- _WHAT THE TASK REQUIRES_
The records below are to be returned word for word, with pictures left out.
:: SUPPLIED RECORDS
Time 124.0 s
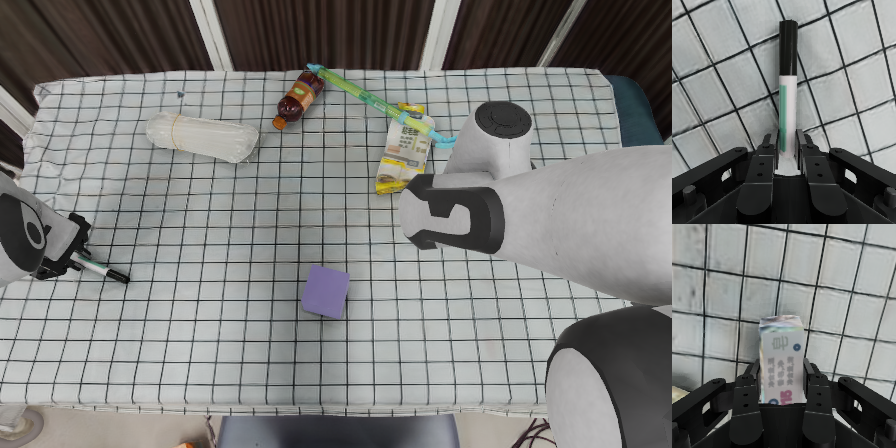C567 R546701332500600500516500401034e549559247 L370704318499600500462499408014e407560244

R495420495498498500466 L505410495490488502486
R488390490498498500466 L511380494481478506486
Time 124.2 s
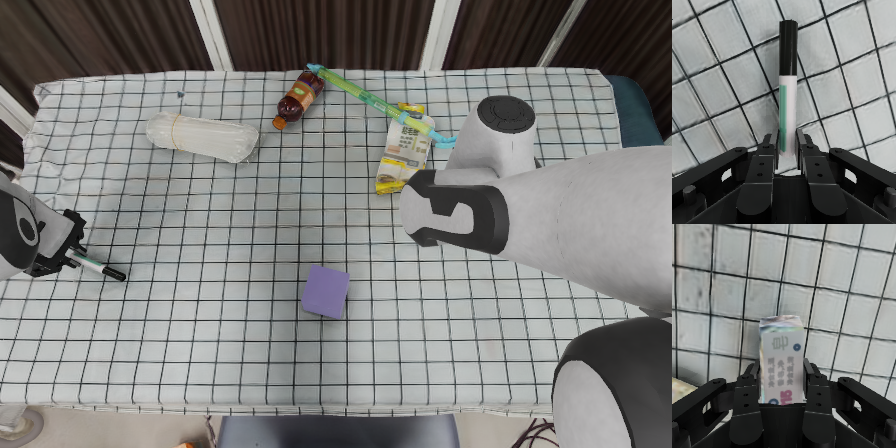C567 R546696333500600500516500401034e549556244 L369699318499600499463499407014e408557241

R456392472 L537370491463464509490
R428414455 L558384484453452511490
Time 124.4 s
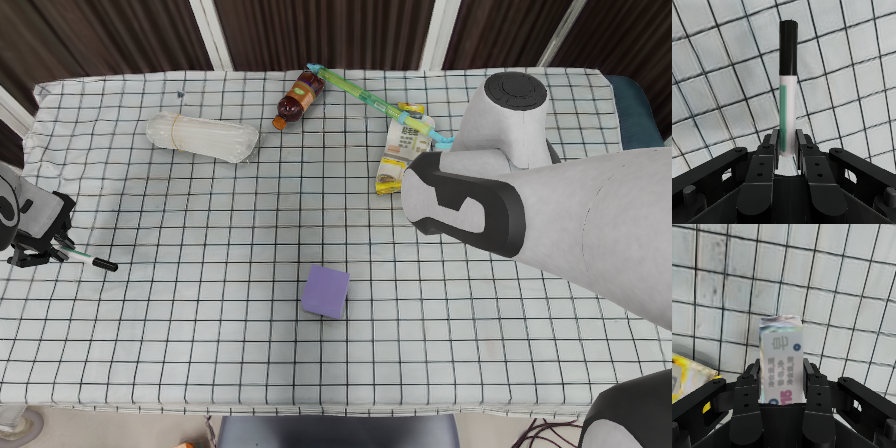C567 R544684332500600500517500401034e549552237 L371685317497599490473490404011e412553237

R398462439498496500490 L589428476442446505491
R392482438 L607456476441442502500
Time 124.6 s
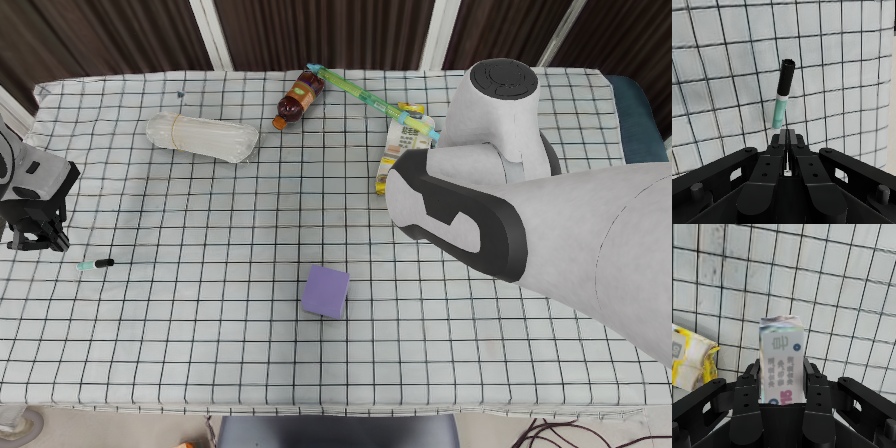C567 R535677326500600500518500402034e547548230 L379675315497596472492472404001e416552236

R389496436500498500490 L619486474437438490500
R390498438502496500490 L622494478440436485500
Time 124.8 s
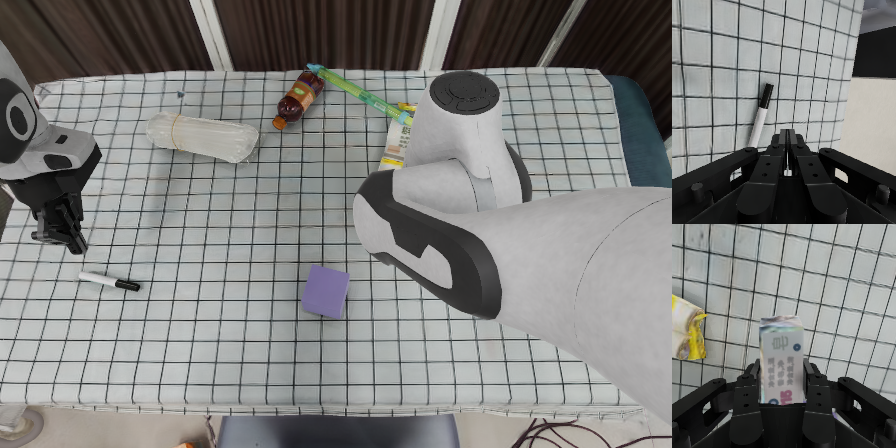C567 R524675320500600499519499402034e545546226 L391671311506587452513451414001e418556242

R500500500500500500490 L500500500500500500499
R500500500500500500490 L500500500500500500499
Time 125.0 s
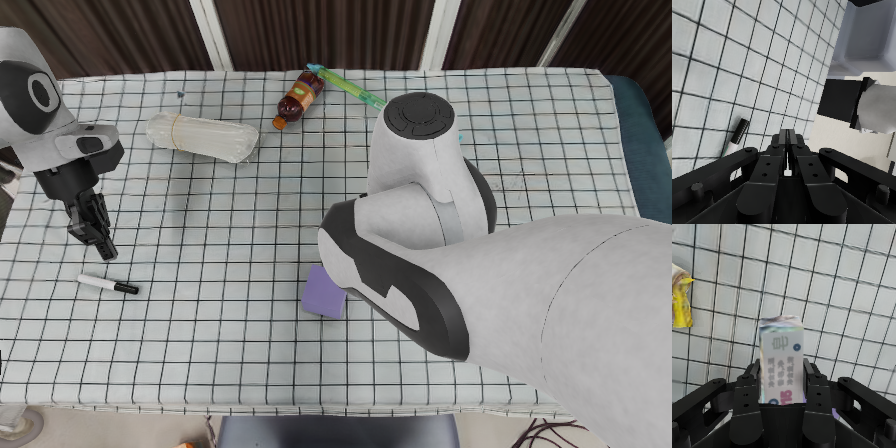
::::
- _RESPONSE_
Time 124.0 s
C567 R546701332500600500516500401034e549559247 L370704318499600500462499408014e407560244

R495420495498498500466 L505410495490488502486
R488390490498498500466 L511380494481478506486
Time 124.2 s
C567 R546696333500600500516500401034e549556244 L369699318499600499463499407014e408557241

R456392472 L537370491463464509490
R428414455 L558384484453452511490
Time 124.4 s
C567 R544684332500600500517500401034e549552237 L371685317497599490473490404011e412553237

R398462439498496500490 L589428476442446505491
R392482438 L607456476441442502500
Time 124.6 s
C567 R535677326500600500518500402034e547548230 L379675315497596472492472404001e416552236

R389496436500498500490 L619486474437438490500
R390498438502496500490 L622494478440436485500
Time 124.8 s
C567 R524675320500600499519499402034e545546226 L391671311506587452513451414001e418556242

R500500500500500500490 L500500500500500500499
R500500500500500500490 L500500500500500500499
Time 125.0 s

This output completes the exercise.